4.3. LTIR_v1_0 Dataset Results

LTIR dataset is a thermal infrared dataset used to evaluate the tracking of a single object (STSO) in a short time. Currently, only one version is available. Version 1.0 consists of 20 infrared thermal sequences with an average length of 563 frames. This dataset is a subchallenge of the 2015 Visual Object Recognition (VOT) Challenge. In the experiment, 11,262 8-bit images are divided into a training set of 9010 images and a test set of 2252 images. Figure 8 shows the test image on the LTIR dataset. The quantitative results are shown in Table 5.

4.4. Ablation Research and Analysis

We conduct ablation research on the effect of the loss function component in the deblurring method proposed in this paper. The results are summarized in Table 6. We can see that our proposed dark channel and bright channel a priori determination components are steadily improving PSNR and SSIM. In particular, the dark channel a priori determination module contributes the most. When we replace the perceptual loss function with L1 and L2 loss functions, the average SSIM and PSNR both decrease. It can be seen from Figure 9 that the deblurred image generated after replacing the perceptual loss function with the L1 and L2 loss function is too smooth. In summary, in the deblurring task, the perceptual loss function is more suitable than the L1 and L2 loss functions.

4.5. Use Advanced Vision Tasks to Compare Deblurring Results

Basic vision tasks, including image deblurring, serve for advanced vision tasks. In order to further verify the effectiveness of our method, we match the deblurred images generated by several methods with real clear images. Scale-Invariant Feature Transformation (SIFT) is a representation of Gaussian image gradient statistics in the field of feature points and is a commonly used image local feature extraction algorithm. In the matching result, the number of matching points can be used as a criterion for matching quality, and the corresponding matching points can also determine the similarity of the local features of the two images. Figure 10 shows the result of matching the deblurred image with the real clear image through the SIFT algorithm. It can be seen from the quantity that the deblurred image produced by our proposed method obtains more correct matching pairs than other methods.

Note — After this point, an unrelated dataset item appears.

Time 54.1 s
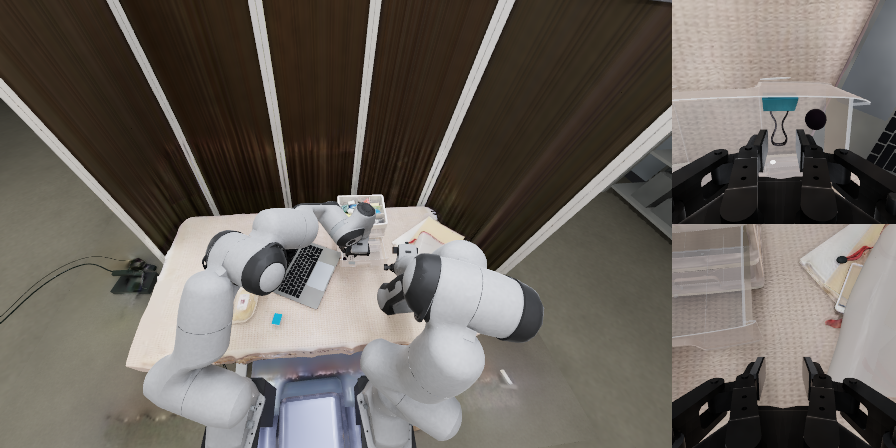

In this experiment, we use the classic YOLO [65] method for deblurring image target detection (Figure 11). As can be seen, the proposed method to generate a blurred image has better detection result, and more targets can be detected.

5. Conclusion

Blind deblurring of a single infrared image is still a challenging computer vision problem. In this work, a method based on the GAN and channel prior discrimination is proposed for the problem of infrared image deblurring. Different from the previous deblurring work, we combine traditional blind deblurring and blind deblurring methods based on learning methods. Considering the different types of blur caused by the motion of the imaging device and the imaging object, extensive experiments were carried out on different public datasets. Experimental results show that the proposed method is more competitive than other popular image deblurring methods in terms of deblurring quality (subjective and objective) and efficiency.

Data Availability

The data used to support the findings of this study are available from the corresponding author upon request.

Conflicts of Interest

The authors declare that they have no conflicts of interest.